This is a technical lemma about the existence of a smooth curve between any two points on a sphere.
Lemma: Let $\mathcal{S}=\{ x:||x||=r\}$, where $r>0$, and let $t_1,t_2\in \mathcal{S}$. Then there is a differentiable mapping $c:(0, 2\pi) \mapsto \mathcal{S}$ that passes through $t_1$ and $t_2$; that is, there exist $\alpha_1,\alpha_2 \in (0, 2\pi)$ such that $c(\alpha_1)=t_1$ and $c(\alpha_2)=t_2$.
Proof: Let $\mathcal{H}$ be a hyperplane that passes through $t_1,t_2,0$ in $\mathbb R^p$. Then $\mathcal{C}=\mathcal{H} \cap \mathcal{S}$ is a circle centered at the origin with radius $r$. Pick an arbitrary point $t_3$ in $\mathcal{C}$ that is not $t_1$ and $t_2$, and let $t_4$ be the point on $\mathcal{C}$ obtained by rotating $t_3$ counterclockwise 90 degree along $\mathcal{C}$. Then any point $t$ in $\mathcal{C}$ that is not $t_3$ can be written as $t=\cos(\alpha)t_3+\sin(\alpha)t_4$ for some $\alpha \in (0, 2\pi)$. By construction, $\{ c(\alpha): \alpha \in (0, 2\pi) \}$ is a differentiable curve that passes through $t_1$ and $t_2$.

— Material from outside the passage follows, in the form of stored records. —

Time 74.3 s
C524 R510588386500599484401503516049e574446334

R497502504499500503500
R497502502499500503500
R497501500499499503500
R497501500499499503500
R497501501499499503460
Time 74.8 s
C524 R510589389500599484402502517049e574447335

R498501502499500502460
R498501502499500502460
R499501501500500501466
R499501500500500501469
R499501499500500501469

Question 1: In the proof, it lacks the description of the function $c(\alpha)$. It only says that $t=\cos(\alpha)t_3+\sin(\alpha)t_4$ for some $\alpha \in (0, 2\pi)$. But what is the function $c(\alpha)$?
Question 2: For any point $t \in C$, why we can guarantee that t can be expressed as $\cos(\alpha)t_3+\sin(\alpha)t_4$? I know $t_3$ and $t_4$ are orthogonal. I also know $H$ is a 2-dimensional plane and $C$ is a circle centered at the origin with radius r. I guess it's due to Fourier basis?

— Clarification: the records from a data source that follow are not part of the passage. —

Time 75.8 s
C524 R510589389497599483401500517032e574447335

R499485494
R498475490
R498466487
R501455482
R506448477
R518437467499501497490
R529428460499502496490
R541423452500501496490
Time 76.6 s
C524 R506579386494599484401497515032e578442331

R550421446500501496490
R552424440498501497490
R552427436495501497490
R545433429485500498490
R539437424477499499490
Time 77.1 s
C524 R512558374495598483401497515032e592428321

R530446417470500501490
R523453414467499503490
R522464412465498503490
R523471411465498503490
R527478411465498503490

Question 3: I don't understand that "By construction, $\{ c(\alpha): \alpha \in (0, 2\pi) \}$ is a differentiable curve that passes through $t_1$ and $t_2$.".
As for question 1, presumably $c(\alpha) = t_3\cos(\alpha) + t_4\sin(\alpha)$ to illustrate the conclusion of the lemma.

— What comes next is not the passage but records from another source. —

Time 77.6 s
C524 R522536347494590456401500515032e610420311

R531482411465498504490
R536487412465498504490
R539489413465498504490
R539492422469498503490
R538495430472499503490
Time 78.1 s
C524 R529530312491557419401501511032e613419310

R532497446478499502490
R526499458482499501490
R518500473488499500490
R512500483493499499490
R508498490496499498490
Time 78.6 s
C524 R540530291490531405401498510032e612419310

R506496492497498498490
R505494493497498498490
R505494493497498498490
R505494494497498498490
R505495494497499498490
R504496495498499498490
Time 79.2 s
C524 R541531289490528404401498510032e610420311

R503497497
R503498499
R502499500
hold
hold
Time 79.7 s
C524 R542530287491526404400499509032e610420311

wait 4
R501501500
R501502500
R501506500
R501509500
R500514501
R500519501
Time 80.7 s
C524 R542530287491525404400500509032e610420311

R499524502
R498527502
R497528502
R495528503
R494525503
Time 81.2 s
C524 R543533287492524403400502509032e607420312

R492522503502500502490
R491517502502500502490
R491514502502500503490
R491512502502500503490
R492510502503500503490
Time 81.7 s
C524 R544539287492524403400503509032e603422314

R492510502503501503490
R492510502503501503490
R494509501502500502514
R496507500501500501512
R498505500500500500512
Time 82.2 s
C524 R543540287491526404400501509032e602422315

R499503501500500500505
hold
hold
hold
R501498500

For question 2, you don't need any Fourier analysis. It's just that once you identify that $t_3$ and $t_4$ are orthogonal vectors in a vector space and they have the same modulus, then in the plane spanned by $t_3$ and $t_4$, the curve $c(\alpha)$ can be identified with a circle of radius $|t_3| = |t_4|$, the same way that $e_1\cos(\theta) + e_2\sin(\theta)$ is a unit circle in the plane, and $e_1,e_2$ is the standard orthonormal basis of the plane.
For question 3, the curve $c(\alpha)$ is differentiable because $\cos(\alpha)$ and $\sin(\alpha)$ are differentiable.